A representative of the Indonesian Mental Health Association spoke of the “huge discrimination” faced by people with mental health conditions.
She said that people with other impairments were treated according to the social and human rights model of disability, whereas people with mental health conditions were “still within the medical model of disability”.
She said: “In my country… they have to take medication first before they can take involvement in other parts of life, which is totally unfair.
“Help us to leave the hellhole of being stuck in the medical model to join you together in the social model of disability.”
Pratima Gurung, from the Indigenous Persons with Disabilities Global Network, spoke of the particular barriers faced by the world’s 54 million indigenous disabled people, who face “multiple social deprivations” and “shouldn’t be left behind”.
She said that many support programmes aimed at disabled people are inaccessible to indigenous communities, and called for more to be done to listen to disabled people “on the ground” and to “discuss their life experiences”.
Silvia Perel-Levin, from the International Longevity Centre Global Alliance, told the forum that older people were “sadly seen as less deserving of support to maintain their autonomy and live independently in the community”, and faced abuse, including social isolation, physical restraints and disrespectful treatment.
She called on countries to recognise this discrimination and “ensure an equal application of disability rights across the life course”, and said there was a need for a UN convention on the rights of older people.
Dr Penny Hartin, chief executive of the World Blind Union, congratulated the 27 countries that have so far ratified the Marrakesh Treaty, which came into force on 30 September.
Countries that ratify the treaty agree to introduce an exception to domestic copyright law for visually-impaired and other print-disabled people, which means that they and their organisations can make books in accessible formats without needing the permission of the author or publisher.
The treaty also allows accessible versions of books to be imported and exported, again without the permission of the copyright-holder.
Hartin said: “The ability to have access to books in accessible formats is a basic human right that the Marrakesh Treaty addresses.
“The ability to share accessible books across borders enhances that access, particularly for those in developing countries.”
She said that if all countries ratified and implemented the treaty it would mean a “huge step towards full equality”.
The forum session – which was examining accessibility and non-discrimination – was moderated by Professor Anna Lawson, director of the Centre for Disability Studies at the University of Leeds.
She said at the end of the session that it had been “disturbing to be reminded of how people are left behind, even though we have had 10 very successful years” of the UN convention.
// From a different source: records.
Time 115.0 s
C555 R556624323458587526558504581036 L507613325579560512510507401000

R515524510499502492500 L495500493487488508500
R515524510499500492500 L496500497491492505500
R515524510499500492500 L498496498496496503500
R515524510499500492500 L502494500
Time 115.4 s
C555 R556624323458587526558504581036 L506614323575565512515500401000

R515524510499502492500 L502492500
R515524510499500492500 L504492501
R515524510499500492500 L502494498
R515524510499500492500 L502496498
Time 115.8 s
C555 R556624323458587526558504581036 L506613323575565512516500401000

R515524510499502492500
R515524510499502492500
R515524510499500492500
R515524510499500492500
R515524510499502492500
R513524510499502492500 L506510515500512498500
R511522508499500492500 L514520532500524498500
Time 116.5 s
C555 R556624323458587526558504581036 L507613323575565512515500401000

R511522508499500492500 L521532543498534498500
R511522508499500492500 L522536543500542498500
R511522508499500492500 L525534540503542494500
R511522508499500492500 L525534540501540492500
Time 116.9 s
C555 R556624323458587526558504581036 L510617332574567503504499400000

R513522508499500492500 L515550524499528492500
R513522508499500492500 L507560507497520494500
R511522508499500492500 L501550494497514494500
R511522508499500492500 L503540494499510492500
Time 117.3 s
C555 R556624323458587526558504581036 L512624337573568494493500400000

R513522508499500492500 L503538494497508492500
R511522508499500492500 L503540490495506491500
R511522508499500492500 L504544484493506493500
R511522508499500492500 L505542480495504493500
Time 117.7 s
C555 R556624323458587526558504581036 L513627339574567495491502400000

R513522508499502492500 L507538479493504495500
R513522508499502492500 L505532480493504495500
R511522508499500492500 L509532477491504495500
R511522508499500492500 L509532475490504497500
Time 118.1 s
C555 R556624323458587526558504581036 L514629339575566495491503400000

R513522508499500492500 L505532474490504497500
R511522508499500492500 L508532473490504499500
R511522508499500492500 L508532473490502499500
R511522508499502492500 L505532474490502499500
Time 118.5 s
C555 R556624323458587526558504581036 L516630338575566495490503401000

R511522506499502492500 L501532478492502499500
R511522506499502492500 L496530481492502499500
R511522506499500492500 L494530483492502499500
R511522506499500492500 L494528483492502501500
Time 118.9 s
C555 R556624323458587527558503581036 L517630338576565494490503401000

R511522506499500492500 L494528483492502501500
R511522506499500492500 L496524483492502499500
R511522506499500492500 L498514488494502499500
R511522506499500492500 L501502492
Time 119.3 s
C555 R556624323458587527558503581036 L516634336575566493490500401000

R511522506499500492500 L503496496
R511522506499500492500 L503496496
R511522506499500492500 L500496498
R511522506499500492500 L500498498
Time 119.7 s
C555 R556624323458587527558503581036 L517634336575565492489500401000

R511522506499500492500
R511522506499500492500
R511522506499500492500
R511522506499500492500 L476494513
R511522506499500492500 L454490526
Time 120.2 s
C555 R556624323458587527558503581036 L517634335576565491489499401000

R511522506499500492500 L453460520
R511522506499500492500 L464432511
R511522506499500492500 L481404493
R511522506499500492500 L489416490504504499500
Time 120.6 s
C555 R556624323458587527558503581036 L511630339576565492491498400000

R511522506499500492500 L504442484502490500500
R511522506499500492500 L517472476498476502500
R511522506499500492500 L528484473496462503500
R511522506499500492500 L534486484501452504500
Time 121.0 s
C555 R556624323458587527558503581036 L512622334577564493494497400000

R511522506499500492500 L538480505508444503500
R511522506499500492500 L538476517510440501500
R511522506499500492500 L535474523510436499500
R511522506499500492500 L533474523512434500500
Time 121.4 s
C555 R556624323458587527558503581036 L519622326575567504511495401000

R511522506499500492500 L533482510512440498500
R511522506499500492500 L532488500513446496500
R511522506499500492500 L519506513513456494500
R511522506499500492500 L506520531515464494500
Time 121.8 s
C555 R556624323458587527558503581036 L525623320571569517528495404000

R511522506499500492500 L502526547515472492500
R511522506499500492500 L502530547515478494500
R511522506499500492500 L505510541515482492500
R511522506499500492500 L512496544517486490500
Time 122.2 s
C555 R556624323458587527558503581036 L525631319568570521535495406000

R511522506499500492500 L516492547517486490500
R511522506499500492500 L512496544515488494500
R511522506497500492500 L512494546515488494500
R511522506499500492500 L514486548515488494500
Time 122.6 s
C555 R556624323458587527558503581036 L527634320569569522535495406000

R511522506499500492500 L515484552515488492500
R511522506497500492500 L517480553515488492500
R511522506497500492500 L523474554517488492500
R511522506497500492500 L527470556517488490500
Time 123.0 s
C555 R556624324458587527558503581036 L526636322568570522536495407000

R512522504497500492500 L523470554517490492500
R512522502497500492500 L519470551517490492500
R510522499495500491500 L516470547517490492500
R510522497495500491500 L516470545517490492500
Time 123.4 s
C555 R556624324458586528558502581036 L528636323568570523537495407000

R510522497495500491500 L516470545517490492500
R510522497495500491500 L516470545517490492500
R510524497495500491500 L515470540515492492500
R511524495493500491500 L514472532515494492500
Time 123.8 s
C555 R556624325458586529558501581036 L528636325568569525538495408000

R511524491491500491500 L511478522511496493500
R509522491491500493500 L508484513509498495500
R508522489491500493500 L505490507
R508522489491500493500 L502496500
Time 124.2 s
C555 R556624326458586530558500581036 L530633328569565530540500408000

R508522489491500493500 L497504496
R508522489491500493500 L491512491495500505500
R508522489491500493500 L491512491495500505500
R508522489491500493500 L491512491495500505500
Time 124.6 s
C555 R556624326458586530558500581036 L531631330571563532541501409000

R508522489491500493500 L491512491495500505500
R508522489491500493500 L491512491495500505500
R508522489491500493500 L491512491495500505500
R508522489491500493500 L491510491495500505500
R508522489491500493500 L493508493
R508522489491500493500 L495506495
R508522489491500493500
She said: “There is still a lot of work left to be done… we are not going to succeed in the next 10 years unless we start to address some of these complex interactions as they operate to exclude and leave behind.
“We need those conversations and collaborations.
“Access to justice, healthcare, right to life, employment, education, it spans everything… to make sure people are not left behind in the startling ways we have heard today.”